Auditing existing log level usage
For an existing codebase with accumulated level misuse, a periodic audit of which log statements fire most frequently at each level, particularly error level, surfaces miscategorized routine events that have likely been silently degrading alert quality for some time:
docker logs --since 24h my-api | grep '"level":"error"' | jq -r '.message' | sort | uniq -c | sort -rn | head -20
A list of the most frequent error-level messages over a 24-hour period often reveals several that are clearly routine, expected conditions rather than genuine failures, which are then straightforward to identify and reclassify once surfaced this way.
Level misuse affects more than human readability
Beyond confusing a human reading logs directly, incorrect levels affect any automated system built on top of log severity: alerting rules, SLO calculations based on error rate, and dashboards that aggregate by level all silently inherit whatever inaccuracy exists in how levels were assigned at the point of logging:
sum(rate({service="api"} |= "level=error" [5m])) > 0.05
An alerting rule like this one is only as meaningful as the underlying error-level classification is accurate; if a third of what is logged as "error" is actually routine and expected, the rule's threshold has effectively been calibrated against noise rather than against genuine failure rate.

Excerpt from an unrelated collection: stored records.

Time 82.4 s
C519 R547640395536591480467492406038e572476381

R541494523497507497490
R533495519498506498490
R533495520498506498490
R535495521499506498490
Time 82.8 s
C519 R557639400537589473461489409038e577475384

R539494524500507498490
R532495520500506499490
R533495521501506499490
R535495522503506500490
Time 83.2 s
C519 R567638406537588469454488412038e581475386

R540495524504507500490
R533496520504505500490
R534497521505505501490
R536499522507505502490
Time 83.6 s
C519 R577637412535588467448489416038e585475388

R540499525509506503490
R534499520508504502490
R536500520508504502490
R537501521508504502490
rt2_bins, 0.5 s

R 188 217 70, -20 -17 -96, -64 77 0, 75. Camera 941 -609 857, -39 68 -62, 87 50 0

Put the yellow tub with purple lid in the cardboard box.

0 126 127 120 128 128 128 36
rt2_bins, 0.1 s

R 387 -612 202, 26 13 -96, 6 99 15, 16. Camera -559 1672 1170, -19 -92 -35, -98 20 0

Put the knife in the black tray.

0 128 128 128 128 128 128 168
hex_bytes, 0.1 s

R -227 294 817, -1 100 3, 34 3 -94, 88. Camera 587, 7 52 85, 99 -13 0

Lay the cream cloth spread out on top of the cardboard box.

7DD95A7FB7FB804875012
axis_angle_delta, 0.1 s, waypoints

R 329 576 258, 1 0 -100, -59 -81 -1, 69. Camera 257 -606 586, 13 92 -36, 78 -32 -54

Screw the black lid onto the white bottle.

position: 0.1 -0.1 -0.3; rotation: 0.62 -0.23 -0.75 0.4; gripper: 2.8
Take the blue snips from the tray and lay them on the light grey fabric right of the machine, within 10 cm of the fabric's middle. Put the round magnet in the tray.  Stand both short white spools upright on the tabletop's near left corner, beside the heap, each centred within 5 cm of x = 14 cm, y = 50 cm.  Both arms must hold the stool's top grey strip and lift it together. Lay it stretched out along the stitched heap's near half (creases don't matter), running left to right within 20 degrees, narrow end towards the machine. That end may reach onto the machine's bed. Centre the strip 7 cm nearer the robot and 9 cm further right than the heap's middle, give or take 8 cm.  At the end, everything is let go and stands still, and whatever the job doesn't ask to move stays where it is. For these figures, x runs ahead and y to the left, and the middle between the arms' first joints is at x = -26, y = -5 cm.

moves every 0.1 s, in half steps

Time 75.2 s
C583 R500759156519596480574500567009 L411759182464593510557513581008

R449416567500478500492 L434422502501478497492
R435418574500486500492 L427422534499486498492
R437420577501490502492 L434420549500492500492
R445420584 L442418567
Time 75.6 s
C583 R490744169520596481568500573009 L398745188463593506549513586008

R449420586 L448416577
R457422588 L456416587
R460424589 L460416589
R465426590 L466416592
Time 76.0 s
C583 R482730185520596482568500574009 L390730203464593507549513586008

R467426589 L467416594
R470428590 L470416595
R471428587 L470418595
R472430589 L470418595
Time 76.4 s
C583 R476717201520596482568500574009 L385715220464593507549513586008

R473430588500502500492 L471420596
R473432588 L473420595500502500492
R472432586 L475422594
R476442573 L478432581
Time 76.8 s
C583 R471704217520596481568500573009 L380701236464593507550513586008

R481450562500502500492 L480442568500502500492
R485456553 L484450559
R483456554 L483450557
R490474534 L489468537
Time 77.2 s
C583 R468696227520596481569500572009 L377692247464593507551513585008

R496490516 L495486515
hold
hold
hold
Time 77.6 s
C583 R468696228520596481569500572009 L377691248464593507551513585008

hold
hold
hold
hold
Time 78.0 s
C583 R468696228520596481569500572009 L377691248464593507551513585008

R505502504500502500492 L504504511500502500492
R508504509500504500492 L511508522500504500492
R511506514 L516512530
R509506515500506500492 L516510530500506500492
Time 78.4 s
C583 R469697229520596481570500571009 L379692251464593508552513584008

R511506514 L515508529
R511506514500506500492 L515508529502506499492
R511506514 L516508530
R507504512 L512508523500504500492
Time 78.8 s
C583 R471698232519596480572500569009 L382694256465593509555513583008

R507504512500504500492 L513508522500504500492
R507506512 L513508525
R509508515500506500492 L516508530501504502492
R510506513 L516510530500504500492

Adjusting levels without a full redeploy
Because level misuse is often discovered gradually rather than all at once, supporting per-component or runtime-adjustable log levels makes correcting it less disruptive than requiring a full code change and redeploy for every adjustment:
const logger = require('pino')({ level: process.env.LOG_LEVEL || 'info' });
docker exec my-api kill -USR1 1 # signal handler that toggles debug logging temporarily
A mechanism for temporarily raising verbosity for investigation, without permanently changing the codebase's level assignments, reduces the temptation to default everything to a higher, noisier level "just in case" during normal operation.
Common mistakes
- Logging expected, handled conditions at error level, eroding trust in error-level alerting over time.
- Logging genuinely serious failures at a level low enough to be filtered out by the production logging configuration entirely.
- Leaving level definitions undocumented and unenforced, resulting in inconsistent severity assignment across different parts of the same codebase.
- Building alerting and SLO calculations directly on top of log level without first auditing whether the underlying level assignments are actually accurate.
- Defaulting to a higher log level across the board to compensate for level misuse, rather than fixing the misclassification at its source.
A wrong log level is a quieter but more corrosive problem than missing or excessive logs, since it degrades the trustworthiness of every alert, dashboard, and severity-based filter built on top of it, and the fix is a shared, enforced definition of what each level actually means combined with periodic auditing of how that definition is actually being applied in practice.